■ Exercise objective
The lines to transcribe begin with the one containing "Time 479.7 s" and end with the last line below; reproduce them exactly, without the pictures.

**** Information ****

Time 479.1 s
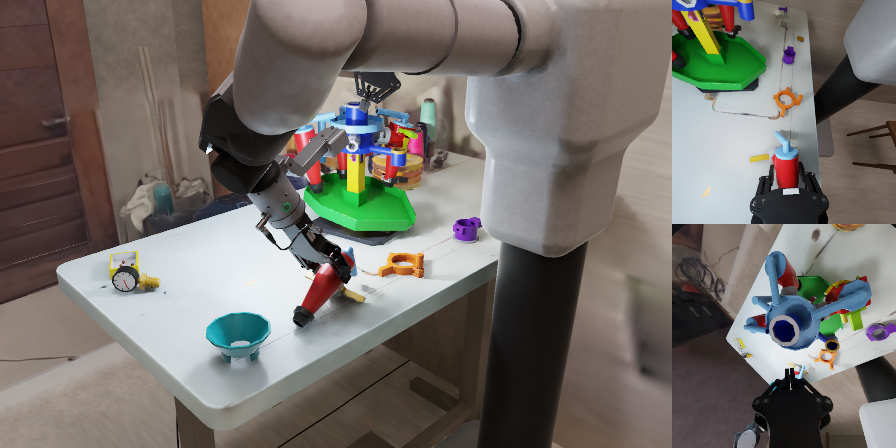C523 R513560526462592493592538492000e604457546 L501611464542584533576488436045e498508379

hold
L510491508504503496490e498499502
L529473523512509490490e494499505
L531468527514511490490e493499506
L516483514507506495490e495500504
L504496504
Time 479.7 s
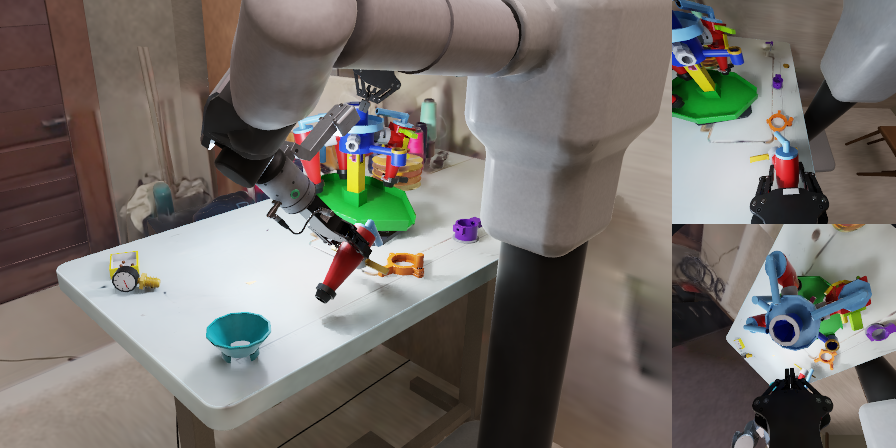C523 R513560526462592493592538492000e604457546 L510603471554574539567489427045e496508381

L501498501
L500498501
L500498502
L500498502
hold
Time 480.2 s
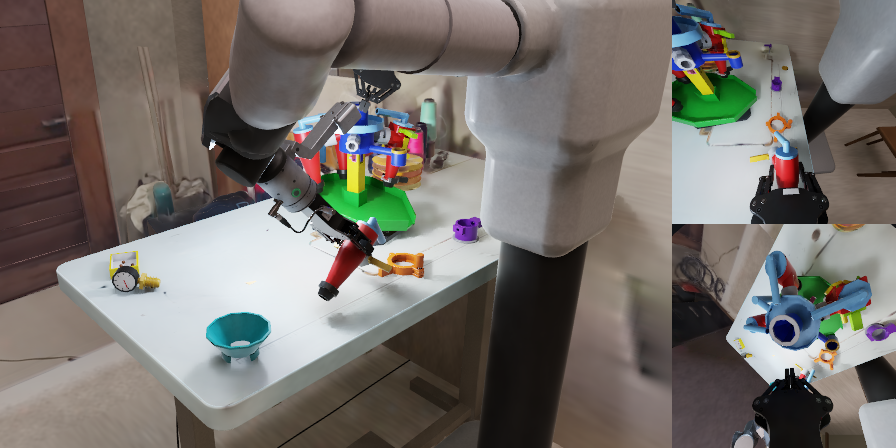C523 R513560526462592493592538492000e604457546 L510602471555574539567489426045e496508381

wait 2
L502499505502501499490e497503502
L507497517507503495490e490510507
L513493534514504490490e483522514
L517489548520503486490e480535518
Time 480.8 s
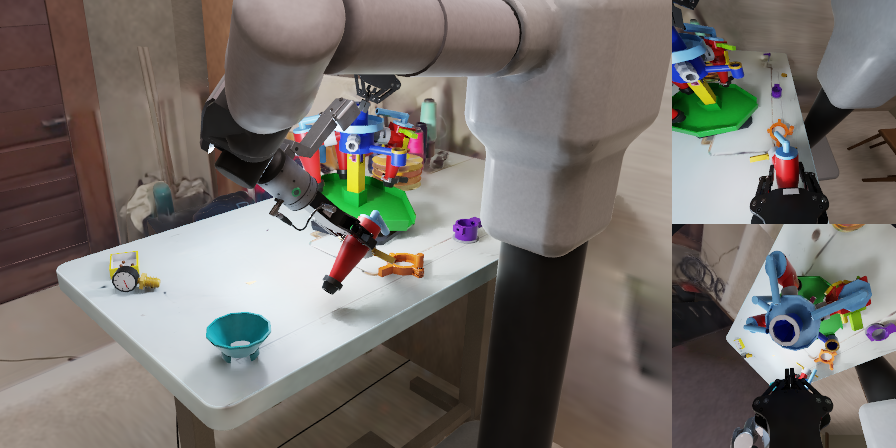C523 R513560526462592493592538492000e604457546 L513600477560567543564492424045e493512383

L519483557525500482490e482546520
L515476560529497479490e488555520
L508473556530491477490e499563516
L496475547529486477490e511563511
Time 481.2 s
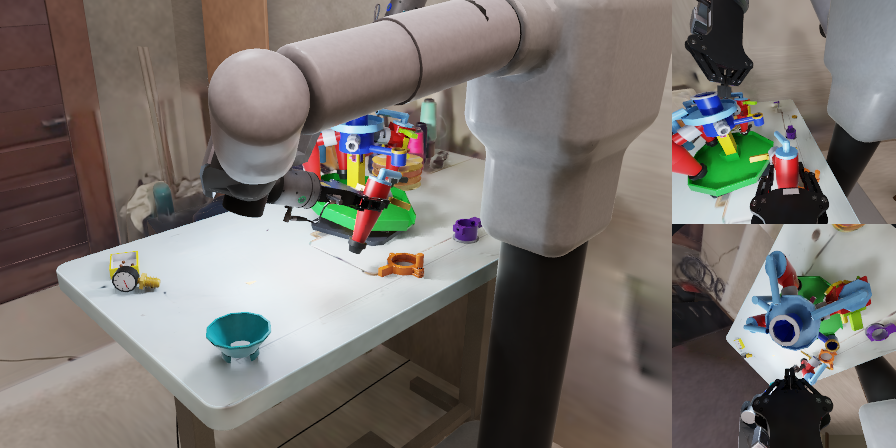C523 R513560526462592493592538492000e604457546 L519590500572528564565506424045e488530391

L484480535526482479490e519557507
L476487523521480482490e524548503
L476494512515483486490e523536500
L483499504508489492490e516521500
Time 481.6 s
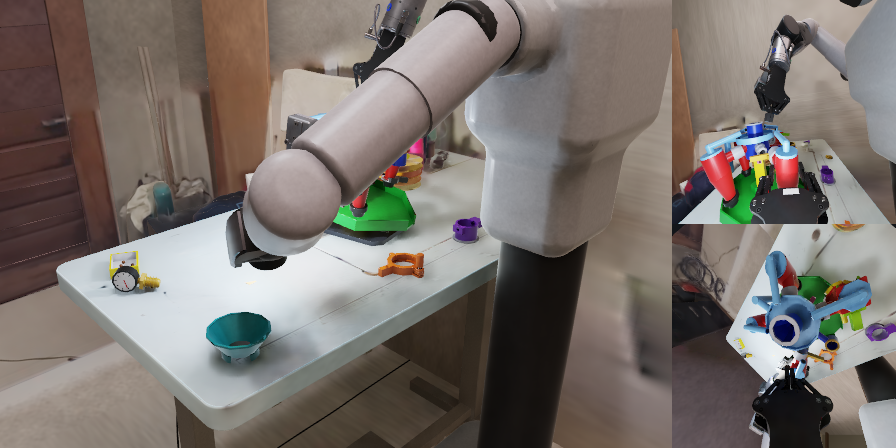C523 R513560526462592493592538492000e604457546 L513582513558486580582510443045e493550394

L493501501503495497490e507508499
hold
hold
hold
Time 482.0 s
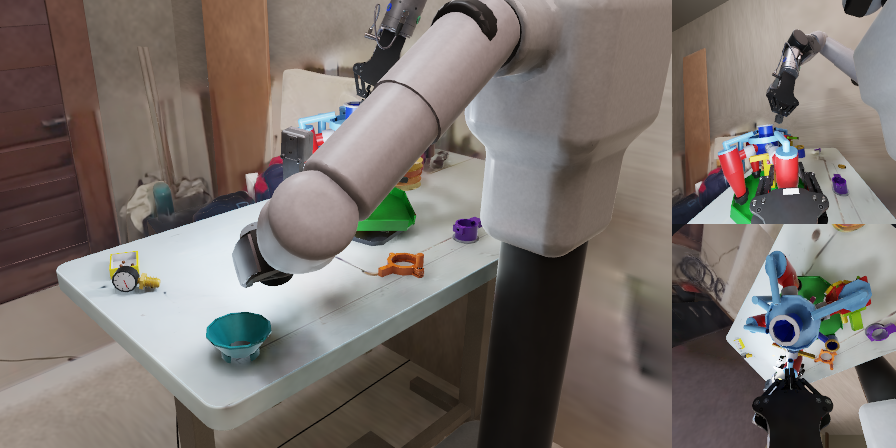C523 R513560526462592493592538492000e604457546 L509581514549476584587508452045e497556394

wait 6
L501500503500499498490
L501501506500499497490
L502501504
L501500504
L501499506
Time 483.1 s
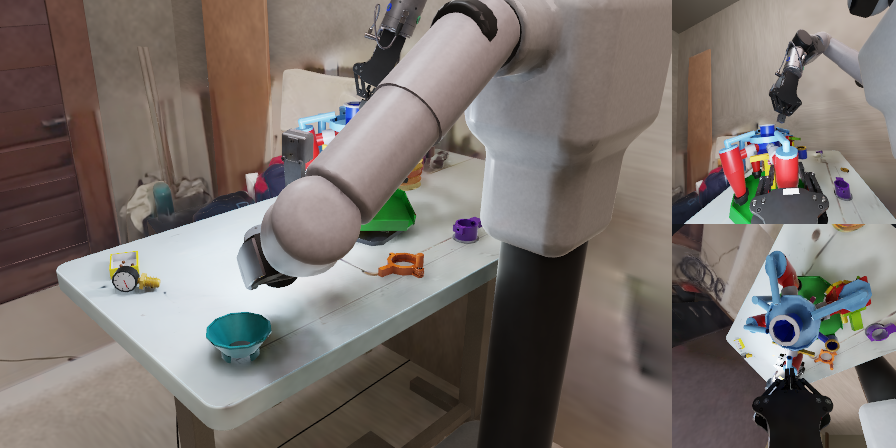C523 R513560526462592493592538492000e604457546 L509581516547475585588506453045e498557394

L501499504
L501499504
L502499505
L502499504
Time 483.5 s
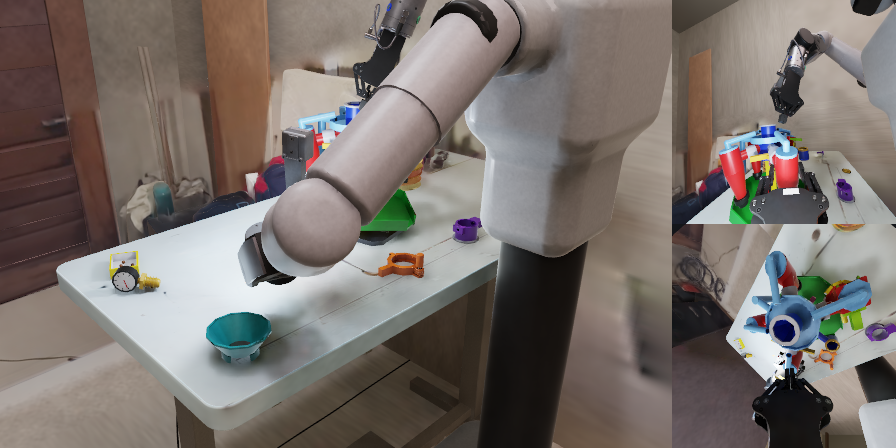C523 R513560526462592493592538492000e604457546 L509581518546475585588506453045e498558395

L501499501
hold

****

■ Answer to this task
Time 479.7 s
C523 R513560526462592493592538492000e604457546 L510603471554574539567489427045e496508381

L501498501
L500498501
L500498502
L500498502
hold
Time 480.2 s
C523 R513560526462592493592538492000e604457546 L510602471555574539567489426045e496508381

wait 2
L502499505502501499490e497503502
L507497517507503495490e490510507
L513493534514504490490e483522514
L517489548520503486490e480535518
Time 480.8 s
C523 R513560526462592493592538492000e604457546 L513600477560567543564492424045e493512383

L519483557525500482490e482546520
L515476560529497479490e488555520
L508473556530491477490e499563516
L496475547529486477490e511563511
Time 481.2 s
C523 R513560526462592493592538492000e604457546 L519590500572528564565506424045e488530391

L484480535526482479490e519557507
L476487523521480482490e524548503
L476494512515483486490e523536500
L483499504508489492490e516521500
Time 481.6 s
C523 R513560526462592493592538492000e604457546 L513582513558486580582510443045e493550394

L493501501503495497490e507508499
hold
hold
hold
Time 482.0 s
C523 R513560526462592493592538492000e604457546 L509581514549476584587508452045e497556394

wait 6
L501500503500499498490
L501501506500499497490
L502501504
L501500504
L501499506
Time 483.1 s
C523 R513560526462592493592538492000e604457546 L509581516547475585588506453045e498557394

L501499504
L501499504
L502499505
L502499504
Time 483.5 s
C523 R513560526462592493592538492000e604457546 L509581518546475585588506453045e498558395

L501499501
hold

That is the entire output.